Flamengo vence e embola a classificação na parte de cima da tabela

Pedro Henrique Diaz

Publicado

O embalado Flamengo tinha pela frente um Athletico Paranaense, com seus principais jogadores preservados, pela décima terceira rodada do Brasileirão, no Maracanã.

Mas como iniciei o texto, os paranaenses quase iam aprontando em pleno domingo, no Rio de Janeiro. Como isso foi possível? Eu explico.

No primeiro tempo, a famosa marcação pressão foi usada na saída de bola do Rubro-negro carioca. O excelente goleiro Hugo Sousa tem muitas dificuldades de sair jogando com os pés. E ele vacilou. Antes do primeiro minuto de jogo, o jovem guarda redes carioca deu uma de garçom e serviu Alvarado, que chutou na trave.

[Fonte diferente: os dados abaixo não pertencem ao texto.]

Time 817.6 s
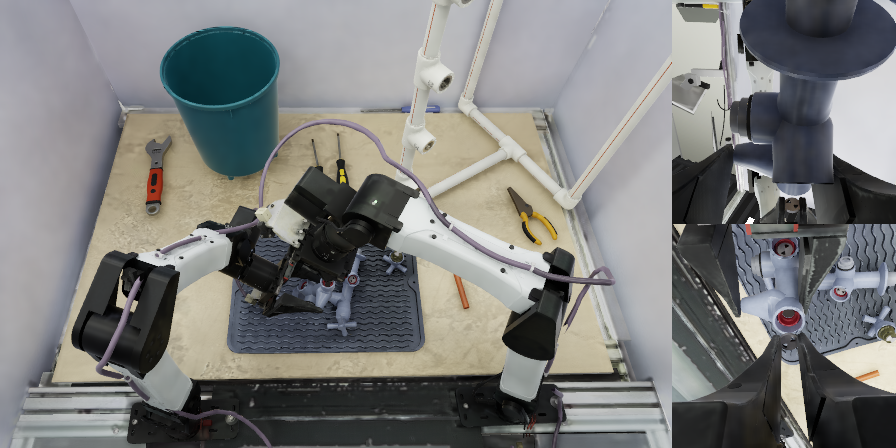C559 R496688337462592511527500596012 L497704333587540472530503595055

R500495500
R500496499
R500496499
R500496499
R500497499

A partir dessa dificuldade flamenguista, foi que o Furacão construiu suas ações ofensivas dentro da partida. Quando o Rubro-negro carioca conseguia fugir da forte marcação pressão, a criação era ineficiente. O Flamengo tinha problemas no setor ofensivo.

E quase que veio uma adversidade maior no jogo quando o jovem zagueiro Gabriel Noga derrubou Carlos Eduardo, e o juiz Rodrigo Dalonso Ferreira marcou pênalti. No entanto, o VAR interviu positivamente, diga-se de passagem, e mostrou ao comandante do jogo que a falta foi fora da área. Então, Rodrigo Dalonso reviu sua decisão. Para a felicidade dos flamenguistas e decepção dos atleticanos.

A única maneira que o Flamengo chegava era por meio dos contra-ataques rápidos puxados por Bruno Henrique pela esquerda junto com o apoio dos laterais Filipe Luis e Isla. Este último com mais complicações de aparecer por conta das oscilações de Vitinho na partida. Pedro e Arrascaeta tentavam mais por meio das tabelas entre os dois ou em uma aproximação de ambos.

No segundo tempo, isso mudou, Vitinho saiu e deu lugar a Everton Ribeiro. A cara do jogo mudou, o meio-campo do Flamengo ficou mais dinâmico, a engrenagem estava mais rápida e isso refletiu em uma maior presença de área. O gol estava amadurecendo.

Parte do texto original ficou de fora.